Persuasion, Moorlach said, is a “passion” for Hertzberg.
“If he doesn’t see his bill passing, he kicks it up a notch,” Moorlach said. “He’ll pull you aside, he’ll talk to you, he’ll put the pressure on. He’s professional about it.”
‘Speeding it up’
Hertzberg saw his appointment as majority leader as confirmation that, four years after returning to Sacramento, he had become “part of the partnership, helping to lead the Senate.” It also was confirmation that he’ll get along better with Atkins than with her senate president predecessor, de Leon. This portends a potential big finish for Hertzberg’s lawmaking career.
Asked about his legislative priorities, he launches into a list that includes efforts to promote tax reform, economic opportunity zones, earthquake retrofitting, utilities’ wildfire liability issues, storm water capture, and simplification of government forms. And polishing the bail-reform law, depending on what data show about how judges handle the new rules.
His fourth-floor district office affords a scenic view of the bail-bonds stores in the Van Nuys civic center.
“They’re all going to be Starbucks soon,” Hertzberg said, envisioning that his legislation will put bail bondsmen out of business.
Hertzberg is 64, divorced since 2005 from Cynthia Ann Telles, a clinical psychologist. One son, David, 28, is an acclaimed opera composer, and the other, Daniel, 27, is in hotel sales.

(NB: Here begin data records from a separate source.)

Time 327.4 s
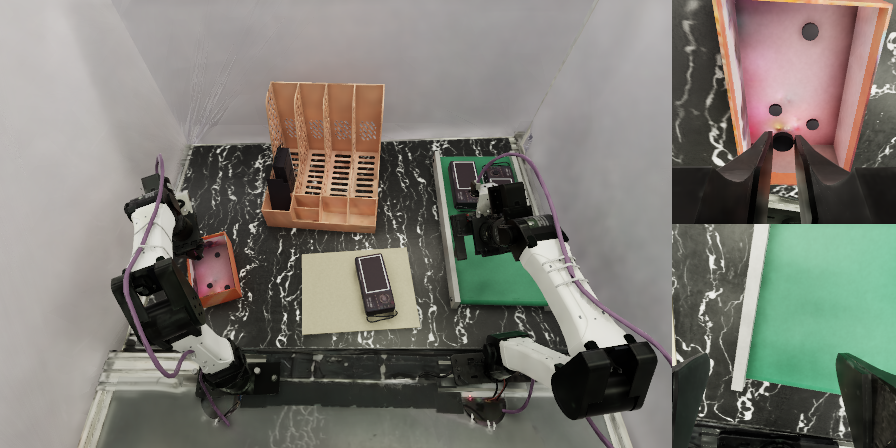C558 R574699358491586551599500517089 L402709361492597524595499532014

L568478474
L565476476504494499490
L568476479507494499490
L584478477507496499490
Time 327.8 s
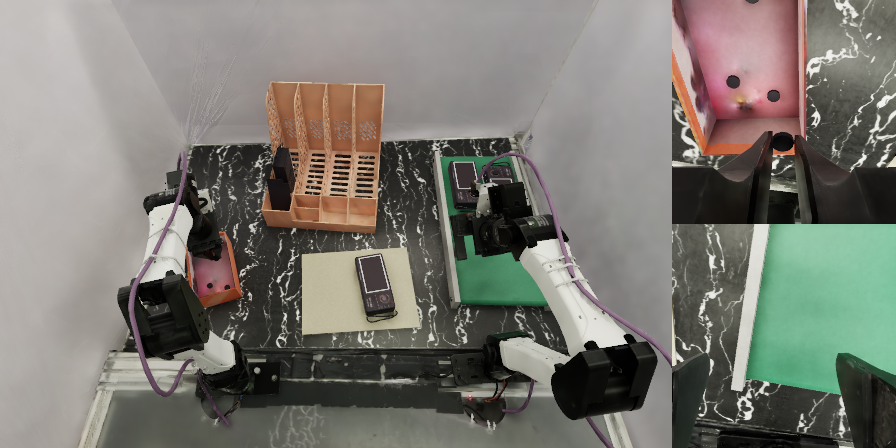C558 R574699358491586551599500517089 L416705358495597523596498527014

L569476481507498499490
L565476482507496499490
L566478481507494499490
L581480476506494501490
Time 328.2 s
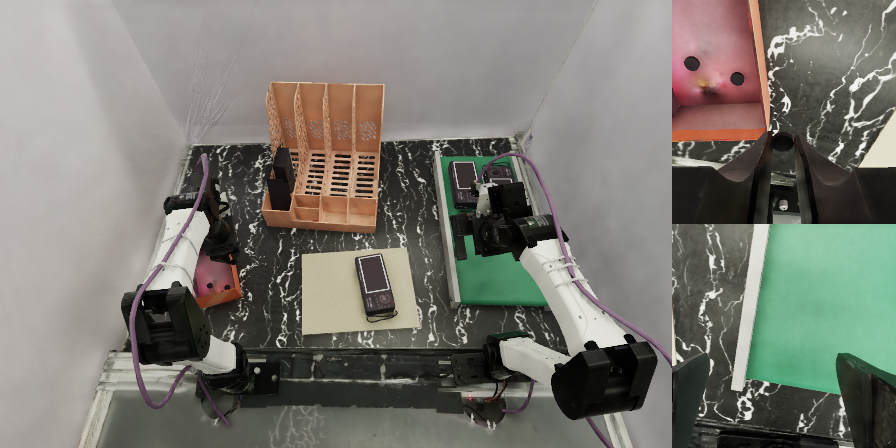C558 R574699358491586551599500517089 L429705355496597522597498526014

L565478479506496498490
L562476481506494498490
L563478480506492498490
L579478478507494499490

In five elections for Assembly and Senate, Hertzberg has never received less than 59 percent of the vote, and he topped himself on Nov. 6 by getting 78.1 percent against Republican Rudy Melendez — the highest percentage for any candidate in a contested California Senate race in 2018.
That’s not the kind of showing that would have a politician thinking retirement, which is why Hertzberg-watchers don’t imagine him loosening his embrace of elected office.
“I wonder if Hertzberg doesn’t have the governorship on his mind, or maybe trying again for mayor of Los Angeles,” said Tom Hogen-Esch, a political science professor at Cal State Northridge, which is in Hertzberg’s 18th Senate District. “I have a feeling this (the Legislature) isn’t where he’ll end his career.”
Former staffer Waldman, referring to 2022, when Hertzberg will be termed out of his current job, put it this way: “The sky is the limit. It wouldn’t shock me if he wound up running for statewide office or county supervisor or even mayor again.”
Of the possibility of campaigning to succeed L.A. Mayor Eric Garcetti, whose own term is up in 2022, Hertzberg said: “I don’t want to say ‘no,’ but I highly doubt it.”
He has always said he runs because he thinks he can use the power to tackle big issues.
That means this is no time to think about what’s next, whether it’s political retirement or a run for higher office.
“Just because I’m in my last term doesn’t mean I’m going to be slowing it up,” he said. “I’m going to be speeding it up.”